Endotoxin is a preserved moiety present only in Gram-negative bacteria, known for their potential to cause bone resorption directly, or indirectly through innate immunity-mediated inflammation. In addition, it is one of the mediators that links periodontal diseases with systemic conditions. Our test based on endotoxin activity can detect minor, initial dysbiotic changes in the oral environment that can lead disbalance between microbial challenge and the host immune response and eventually cause tissue damage. We have already shown significant correlations between subgingival endotoxin activities, probing pocket depth, and periodontal diagnoses (according to the stages and grades of the 2018 classification of periodontal diseases), which were independent of patients' age, gender, and smoking status (Figure 2)

Figure 2: Endotoxin activity according to stage and grade of periodontitis (* = p<0.05; ** = p<0.01)

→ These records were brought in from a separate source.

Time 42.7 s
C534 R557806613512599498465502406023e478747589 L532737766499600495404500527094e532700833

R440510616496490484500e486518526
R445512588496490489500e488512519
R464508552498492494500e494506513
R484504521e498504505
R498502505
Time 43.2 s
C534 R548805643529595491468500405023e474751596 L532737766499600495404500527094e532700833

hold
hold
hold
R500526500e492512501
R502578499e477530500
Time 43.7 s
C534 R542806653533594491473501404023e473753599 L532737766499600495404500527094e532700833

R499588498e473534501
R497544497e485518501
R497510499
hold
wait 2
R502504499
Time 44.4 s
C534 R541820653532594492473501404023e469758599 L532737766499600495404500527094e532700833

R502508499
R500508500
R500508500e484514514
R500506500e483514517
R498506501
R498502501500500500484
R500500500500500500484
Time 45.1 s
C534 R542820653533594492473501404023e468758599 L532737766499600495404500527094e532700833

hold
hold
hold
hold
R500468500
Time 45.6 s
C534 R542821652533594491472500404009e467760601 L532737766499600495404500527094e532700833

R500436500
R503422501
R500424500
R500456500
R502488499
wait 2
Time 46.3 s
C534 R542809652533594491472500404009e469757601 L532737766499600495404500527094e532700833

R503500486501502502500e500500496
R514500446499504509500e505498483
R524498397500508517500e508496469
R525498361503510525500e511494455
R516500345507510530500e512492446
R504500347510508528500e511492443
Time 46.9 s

This proposal aims to radically change clinical periodontal practice from reactive to personalised and preventive, and treatment from non-selective and mechanical to pharmacologically precise. A patient’s susceptibility would be determined and monitored before any clinical manifestations of the disease and specific bacterial virulence factors – such as lipopolysaccharides (LPS) – could thus be precisely neutralised.

Biography

Svetislav Zaric is an NIHR Academic Clinical Lecturer and a Specialty Registrar in Periodontology, at the Faculty of Dentistry, Oral & Craniofacial Sciences, Centre for Host-Microbiome Interactions, King’s College London and Guy’s Hospital, United Kingdom. He obtained his primary dental degree and a master’s degree from University of Belgrade, Dental School in Serbia and his doctorate in host-pathogen interactions and mechanisms for the control of chronic inflammation from Queen’s University Belfast in Northern Ireland. His current research focus is on translational sciences linking microbial-associated molecular patterns and pathogenesis of periodontal diseases, together with the discovery of new mechanisms for decreasing the microbial burden and limiting the host inflammatory response.